Tsering Landol is an Indian gynecologist and one of the pioneers of women's health in the Ladakh Union Territory of India. She is Ladakh's first women gynecologist, who was awarded the Padma Bhushan, the third-highest civilian award in India, in 2020 by the President, Ram Nath Kovind for her outstanding contribution to women's healthcare.

== Early life ==
Dr. Landol was born in 1945 to farming family. She was the first in her family to receive formal education and to have the opportunity to attend school. After completing her education in Srinagar, she began her career at the district hospital in 1979, where she worked in challenging conditions, including sub-zero temperatures.

== Work & recognition ==
Dr. Tsering Landol served at the Sonam Norboo Memorial Government Hospital, Leh and is also associated with other educational institutions.
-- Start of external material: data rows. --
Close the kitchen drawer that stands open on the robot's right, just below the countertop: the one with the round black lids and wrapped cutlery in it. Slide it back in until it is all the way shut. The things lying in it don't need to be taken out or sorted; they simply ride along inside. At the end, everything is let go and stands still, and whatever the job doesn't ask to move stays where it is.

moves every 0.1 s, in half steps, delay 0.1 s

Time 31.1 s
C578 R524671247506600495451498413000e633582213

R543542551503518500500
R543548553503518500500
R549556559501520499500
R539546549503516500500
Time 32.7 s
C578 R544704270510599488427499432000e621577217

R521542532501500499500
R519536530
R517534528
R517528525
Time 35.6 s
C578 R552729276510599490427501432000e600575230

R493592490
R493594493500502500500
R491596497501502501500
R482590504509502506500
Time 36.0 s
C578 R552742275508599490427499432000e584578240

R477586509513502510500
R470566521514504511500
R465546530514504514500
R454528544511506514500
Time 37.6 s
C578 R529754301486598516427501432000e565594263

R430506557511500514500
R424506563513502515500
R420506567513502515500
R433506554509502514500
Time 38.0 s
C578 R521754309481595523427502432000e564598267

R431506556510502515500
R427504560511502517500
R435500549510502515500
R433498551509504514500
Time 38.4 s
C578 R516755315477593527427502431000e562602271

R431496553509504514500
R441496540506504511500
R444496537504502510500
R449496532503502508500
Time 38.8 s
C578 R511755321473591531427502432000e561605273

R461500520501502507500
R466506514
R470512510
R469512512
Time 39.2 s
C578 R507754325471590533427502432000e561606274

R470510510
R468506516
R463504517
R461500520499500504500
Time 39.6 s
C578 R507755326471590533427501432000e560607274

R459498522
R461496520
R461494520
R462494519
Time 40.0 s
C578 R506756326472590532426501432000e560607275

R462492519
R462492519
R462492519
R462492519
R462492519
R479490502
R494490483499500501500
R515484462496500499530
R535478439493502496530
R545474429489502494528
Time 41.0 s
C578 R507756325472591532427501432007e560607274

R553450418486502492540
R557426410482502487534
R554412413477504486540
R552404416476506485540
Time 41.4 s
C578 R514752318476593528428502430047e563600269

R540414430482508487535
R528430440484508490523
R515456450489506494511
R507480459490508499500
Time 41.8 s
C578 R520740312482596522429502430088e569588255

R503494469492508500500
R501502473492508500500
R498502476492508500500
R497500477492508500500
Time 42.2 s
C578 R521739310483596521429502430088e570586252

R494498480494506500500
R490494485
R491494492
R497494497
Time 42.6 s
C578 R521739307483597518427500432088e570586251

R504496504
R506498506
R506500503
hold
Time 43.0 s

The Government of India awarded her the fourth highest civilian honour of the Padma Shri, in 2006, and Padma Bhusan in 2020 for her contributions to Indian medicine, making her one of the few woman recipients of the award from Jammu and Kashmir and the first Ladakhi woman doctor to receive the honour. She is also featured on the 'Wall of Fame' which features those who have exhibited excellence throughout their career or existence have exemplified glory and greatness. The Wall recognizes those individuals and teams which have attained high achievement and/or made a significant contribution to society. Landol is featured in The Song Collector, a documentary film on the life of the renowned Ladakhi folk musician, Morup Namgyal. She was awarded Padma Bhushan, the third highest civilian award in India in the year 2020. In 2021, Landol became a laureate of the Asian Scientist 100 by the Asian Scientist.